Fwiw I don't know you mean by saying the EEA is minor in GWAS - I was referring to broader gene-environment correlations like population stratification that are an analogue to it
Fwiw I don't know you mean by saying the EEA is minor in GWAS - I was referring to broader gene-environment correlations like population stratification that are an analogue to it
I'm not aware of any twins models for testing AxC that are not very esoteric tests for higher moments and therefore require impossible sample sizes. Even for extended family methods you need multi-generational models of the shared environment, which have not been developed.
The current state of the art is using item level data directly. Sadly it depends on the chosen IRT model, and power is still low. Also, it cannot detect AxC if the estimated C is zero, which is ofc a problem since AxC acts very much like A ris.utwente.nl/ws/portalfil...

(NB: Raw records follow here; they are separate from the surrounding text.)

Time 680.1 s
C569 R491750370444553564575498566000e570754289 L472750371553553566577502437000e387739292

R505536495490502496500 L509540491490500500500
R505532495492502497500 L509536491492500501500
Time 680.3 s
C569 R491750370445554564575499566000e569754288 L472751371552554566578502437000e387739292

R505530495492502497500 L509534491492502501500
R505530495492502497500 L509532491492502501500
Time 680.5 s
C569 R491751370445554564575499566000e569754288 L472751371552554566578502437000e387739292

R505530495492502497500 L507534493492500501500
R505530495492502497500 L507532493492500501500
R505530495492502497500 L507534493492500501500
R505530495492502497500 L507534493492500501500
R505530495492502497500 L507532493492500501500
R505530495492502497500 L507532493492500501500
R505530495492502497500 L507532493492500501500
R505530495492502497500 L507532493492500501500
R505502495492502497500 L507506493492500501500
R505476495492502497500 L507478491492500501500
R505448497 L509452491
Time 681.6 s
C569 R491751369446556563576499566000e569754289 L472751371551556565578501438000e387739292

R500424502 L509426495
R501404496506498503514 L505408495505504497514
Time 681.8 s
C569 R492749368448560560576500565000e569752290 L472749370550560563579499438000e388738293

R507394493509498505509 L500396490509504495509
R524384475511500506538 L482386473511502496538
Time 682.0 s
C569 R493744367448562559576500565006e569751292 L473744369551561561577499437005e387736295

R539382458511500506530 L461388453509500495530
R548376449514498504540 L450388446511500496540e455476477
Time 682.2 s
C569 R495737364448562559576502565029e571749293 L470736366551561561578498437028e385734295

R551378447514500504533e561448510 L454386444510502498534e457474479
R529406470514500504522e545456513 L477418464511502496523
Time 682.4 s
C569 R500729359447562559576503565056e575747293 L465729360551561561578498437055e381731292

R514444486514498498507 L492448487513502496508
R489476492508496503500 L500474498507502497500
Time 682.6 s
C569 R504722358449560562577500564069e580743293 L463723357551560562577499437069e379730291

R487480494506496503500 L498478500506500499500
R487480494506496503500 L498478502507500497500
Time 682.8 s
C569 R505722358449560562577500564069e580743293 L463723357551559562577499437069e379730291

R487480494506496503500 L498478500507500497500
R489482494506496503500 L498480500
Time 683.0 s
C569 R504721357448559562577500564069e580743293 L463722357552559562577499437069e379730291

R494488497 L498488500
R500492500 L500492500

I might be wrong about the last point
With respect to EEA in GWAS, yes, I was referring to the assumption that environmental confounding / pop strat can be adequately dealt with using linear covariate adjustment and mixed models; which works well enough for most traits (though unfortunately not behavioral/social outcomes).
I'd think this was possible using national registry data and e.g. pmc.ncbi.nlm.nih.gov/articles/PMC...
These are cool models but they just treat C's in the two generations as independent latent variables (only sometimes estimable) and they have no way of modeling interactions with either C at all.
AxC is simply not a research direction of any interest to the field. Most twin study reviews don't even mention AxC at all, as either a limitation or an open research area or anything (e.g. pubmed.ncbi.nlm.nih.gov/37188734/).